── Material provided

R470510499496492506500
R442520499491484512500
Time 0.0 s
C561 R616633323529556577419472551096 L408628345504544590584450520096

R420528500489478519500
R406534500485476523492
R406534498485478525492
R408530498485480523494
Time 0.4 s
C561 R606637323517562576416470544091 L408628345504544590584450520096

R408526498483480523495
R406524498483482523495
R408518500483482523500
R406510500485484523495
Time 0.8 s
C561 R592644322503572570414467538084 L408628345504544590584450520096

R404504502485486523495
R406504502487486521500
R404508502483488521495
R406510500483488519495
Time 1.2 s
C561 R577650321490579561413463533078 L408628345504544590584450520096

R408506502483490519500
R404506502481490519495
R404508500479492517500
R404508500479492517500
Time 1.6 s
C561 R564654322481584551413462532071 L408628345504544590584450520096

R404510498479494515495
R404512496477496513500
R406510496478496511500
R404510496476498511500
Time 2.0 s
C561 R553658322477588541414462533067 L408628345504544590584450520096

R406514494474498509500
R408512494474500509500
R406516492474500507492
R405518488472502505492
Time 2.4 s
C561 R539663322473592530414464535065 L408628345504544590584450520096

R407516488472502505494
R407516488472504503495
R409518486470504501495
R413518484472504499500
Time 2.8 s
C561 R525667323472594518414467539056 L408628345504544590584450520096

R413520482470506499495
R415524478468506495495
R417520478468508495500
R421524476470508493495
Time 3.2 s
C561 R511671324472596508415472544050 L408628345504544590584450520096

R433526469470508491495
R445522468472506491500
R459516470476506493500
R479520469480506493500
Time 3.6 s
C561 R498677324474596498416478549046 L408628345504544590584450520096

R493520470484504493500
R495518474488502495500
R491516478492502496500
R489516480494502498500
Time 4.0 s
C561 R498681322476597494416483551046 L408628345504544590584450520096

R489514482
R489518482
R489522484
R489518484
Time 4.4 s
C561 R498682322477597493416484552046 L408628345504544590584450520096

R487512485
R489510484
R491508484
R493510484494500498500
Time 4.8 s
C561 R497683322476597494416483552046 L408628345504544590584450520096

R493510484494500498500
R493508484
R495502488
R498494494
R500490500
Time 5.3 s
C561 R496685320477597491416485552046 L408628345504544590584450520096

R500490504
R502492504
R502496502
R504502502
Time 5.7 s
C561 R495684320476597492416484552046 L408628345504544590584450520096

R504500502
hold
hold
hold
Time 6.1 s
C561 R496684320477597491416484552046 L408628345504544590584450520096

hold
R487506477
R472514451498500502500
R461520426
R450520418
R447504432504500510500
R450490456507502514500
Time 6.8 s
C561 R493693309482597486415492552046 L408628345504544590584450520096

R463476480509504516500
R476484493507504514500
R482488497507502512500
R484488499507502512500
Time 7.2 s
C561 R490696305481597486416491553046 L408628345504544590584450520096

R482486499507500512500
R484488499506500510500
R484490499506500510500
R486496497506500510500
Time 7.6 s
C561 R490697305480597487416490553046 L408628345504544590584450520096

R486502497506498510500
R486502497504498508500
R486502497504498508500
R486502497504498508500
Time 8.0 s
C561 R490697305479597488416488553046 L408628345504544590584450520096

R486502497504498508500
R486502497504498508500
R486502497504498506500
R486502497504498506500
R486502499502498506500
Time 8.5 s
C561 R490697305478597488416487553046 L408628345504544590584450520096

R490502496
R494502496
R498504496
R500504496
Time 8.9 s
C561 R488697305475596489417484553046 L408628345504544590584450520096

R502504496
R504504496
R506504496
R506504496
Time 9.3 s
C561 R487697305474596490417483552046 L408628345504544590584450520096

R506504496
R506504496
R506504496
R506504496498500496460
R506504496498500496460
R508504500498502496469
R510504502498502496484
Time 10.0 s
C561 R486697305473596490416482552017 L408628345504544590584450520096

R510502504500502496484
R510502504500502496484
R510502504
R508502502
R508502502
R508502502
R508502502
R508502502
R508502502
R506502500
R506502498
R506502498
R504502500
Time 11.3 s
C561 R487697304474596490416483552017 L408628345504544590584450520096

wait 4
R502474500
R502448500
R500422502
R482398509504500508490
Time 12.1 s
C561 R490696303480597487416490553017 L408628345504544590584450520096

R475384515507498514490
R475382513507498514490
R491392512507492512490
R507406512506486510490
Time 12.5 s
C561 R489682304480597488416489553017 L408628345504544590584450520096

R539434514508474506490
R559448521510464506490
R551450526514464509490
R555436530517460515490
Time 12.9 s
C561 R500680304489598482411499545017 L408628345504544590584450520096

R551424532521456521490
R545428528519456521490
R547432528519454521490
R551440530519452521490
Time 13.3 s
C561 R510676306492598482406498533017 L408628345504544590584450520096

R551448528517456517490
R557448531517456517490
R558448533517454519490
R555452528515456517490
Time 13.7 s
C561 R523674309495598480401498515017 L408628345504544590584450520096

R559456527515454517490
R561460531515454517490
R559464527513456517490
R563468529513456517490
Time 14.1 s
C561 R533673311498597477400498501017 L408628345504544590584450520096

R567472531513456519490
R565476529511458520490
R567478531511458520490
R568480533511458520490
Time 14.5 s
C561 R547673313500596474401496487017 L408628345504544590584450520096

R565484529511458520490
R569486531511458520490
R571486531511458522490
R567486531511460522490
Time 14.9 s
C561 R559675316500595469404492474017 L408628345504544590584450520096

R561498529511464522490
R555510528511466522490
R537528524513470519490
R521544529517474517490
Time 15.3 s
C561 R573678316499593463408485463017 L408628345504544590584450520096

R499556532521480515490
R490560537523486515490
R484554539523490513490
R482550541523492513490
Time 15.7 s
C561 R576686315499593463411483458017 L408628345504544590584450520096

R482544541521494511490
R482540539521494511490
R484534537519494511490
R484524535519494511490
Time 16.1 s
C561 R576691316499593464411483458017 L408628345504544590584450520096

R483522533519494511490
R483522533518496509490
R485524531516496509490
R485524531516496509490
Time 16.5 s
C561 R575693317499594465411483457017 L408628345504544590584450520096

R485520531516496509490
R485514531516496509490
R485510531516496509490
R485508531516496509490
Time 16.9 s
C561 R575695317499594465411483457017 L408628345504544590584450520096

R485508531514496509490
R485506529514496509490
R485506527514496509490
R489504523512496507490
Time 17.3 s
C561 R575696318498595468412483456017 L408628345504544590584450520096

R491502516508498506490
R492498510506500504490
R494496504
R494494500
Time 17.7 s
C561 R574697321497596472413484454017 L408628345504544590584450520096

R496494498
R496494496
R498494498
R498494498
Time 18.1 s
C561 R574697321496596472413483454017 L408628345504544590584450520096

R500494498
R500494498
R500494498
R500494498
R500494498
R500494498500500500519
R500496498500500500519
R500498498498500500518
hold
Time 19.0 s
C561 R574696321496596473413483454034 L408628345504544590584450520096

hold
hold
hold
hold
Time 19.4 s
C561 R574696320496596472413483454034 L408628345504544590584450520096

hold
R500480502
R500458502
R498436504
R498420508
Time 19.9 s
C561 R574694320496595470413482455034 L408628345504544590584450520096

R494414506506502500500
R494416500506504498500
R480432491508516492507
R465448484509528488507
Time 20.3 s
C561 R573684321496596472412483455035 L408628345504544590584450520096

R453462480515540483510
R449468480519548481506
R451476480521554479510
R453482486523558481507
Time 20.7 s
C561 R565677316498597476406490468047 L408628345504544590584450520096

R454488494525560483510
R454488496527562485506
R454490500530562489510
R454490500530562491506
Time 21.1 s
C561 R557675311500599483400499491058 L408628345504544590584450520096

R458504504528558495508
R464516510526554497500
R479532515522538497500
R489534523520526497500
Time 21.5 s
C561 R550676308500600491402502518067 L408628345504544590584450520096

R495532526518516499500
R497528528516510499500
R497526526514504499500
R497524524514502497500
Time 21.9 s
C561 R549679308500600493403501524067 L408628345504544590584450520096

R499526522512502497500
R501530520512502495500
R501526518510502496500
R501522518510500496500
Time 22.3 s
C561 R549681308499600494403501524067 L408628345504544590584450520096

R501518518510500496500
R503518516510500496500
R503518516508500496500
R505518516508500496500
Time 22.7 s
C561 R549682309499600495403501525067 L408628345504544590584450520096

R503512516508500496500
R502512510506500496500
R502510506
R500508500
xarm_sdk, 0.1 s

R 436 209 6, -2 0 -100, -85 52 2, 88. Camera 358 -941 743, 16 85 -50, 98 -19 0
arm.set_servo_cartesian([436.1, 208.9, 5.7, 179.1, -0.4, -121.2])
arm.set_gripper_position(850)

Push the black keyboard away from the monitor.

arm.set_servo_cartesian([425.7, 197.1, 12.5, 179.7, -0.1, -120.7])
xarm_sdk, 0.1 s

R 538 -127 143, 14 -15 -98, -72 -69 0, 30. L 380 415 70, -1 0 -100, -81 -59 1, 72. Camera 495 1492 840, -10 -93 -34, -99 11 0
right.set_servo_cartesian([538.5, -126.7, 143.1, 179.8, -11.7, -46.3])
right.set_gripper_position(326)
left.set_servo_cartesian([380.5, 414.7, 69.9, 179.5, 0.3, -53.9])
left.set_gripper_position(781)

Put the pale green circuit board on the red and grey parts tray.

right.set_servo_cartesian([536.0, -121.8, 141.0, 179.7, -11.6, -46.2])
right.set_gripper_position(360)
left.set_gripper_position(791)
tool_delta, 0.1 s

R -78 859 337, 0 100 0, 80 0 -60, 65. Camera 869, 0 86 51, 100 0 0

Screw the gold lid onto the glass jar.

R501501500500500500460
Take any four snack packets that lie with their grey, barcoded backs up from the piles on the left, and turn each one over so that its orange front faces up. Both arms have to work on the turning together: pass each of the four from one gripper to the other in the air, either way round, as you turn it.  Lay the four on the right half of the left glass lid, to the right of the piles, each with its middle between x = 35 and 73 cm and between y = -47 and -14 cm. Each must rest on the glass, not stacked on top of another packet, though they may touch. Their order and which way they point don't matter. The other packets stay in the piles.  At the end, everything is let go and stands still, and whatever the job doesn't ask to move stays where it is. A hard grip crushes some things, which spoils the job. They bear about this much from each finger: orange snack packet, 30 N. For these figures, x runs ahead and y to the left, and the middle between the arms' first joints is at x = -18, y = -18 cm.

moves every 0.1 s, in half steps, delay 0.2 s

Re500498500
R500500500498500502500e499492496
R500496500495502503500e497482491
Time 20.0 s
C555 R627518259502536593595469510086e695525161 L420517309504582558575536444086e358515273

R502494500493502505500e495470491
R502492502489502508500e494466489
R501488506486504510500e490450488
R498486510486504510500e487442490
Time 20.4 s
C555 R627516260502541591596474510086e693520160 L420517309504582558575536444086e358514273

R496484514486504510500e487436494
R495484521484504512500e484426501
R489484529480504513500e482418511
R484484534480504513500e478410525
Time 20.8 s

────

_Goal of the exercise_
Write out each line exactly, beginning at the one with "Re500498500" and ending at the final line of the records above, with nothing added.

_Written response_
Re500498500
R500500500498500502500e499492496
R500496500495502503500e497482491
Time 20.0 s
C555 R627518259502536593595469510086e695525161 L420517309504582558575536444086e358515273

R502494500493502505500e495470491
R502492502489502508500e494466489
R501488506486504510500e490450488
R498486510486504510500e487442490
Time 20.4 s
C555 R627516260502541591596474510086e693520160 L420517309504582558575536444086e358514273

R496484514486504510500e487436494
R495484521484504512500e484426501
R489484529480504513500e482418511
R484484534480504513500e478410525
Time 20.8 s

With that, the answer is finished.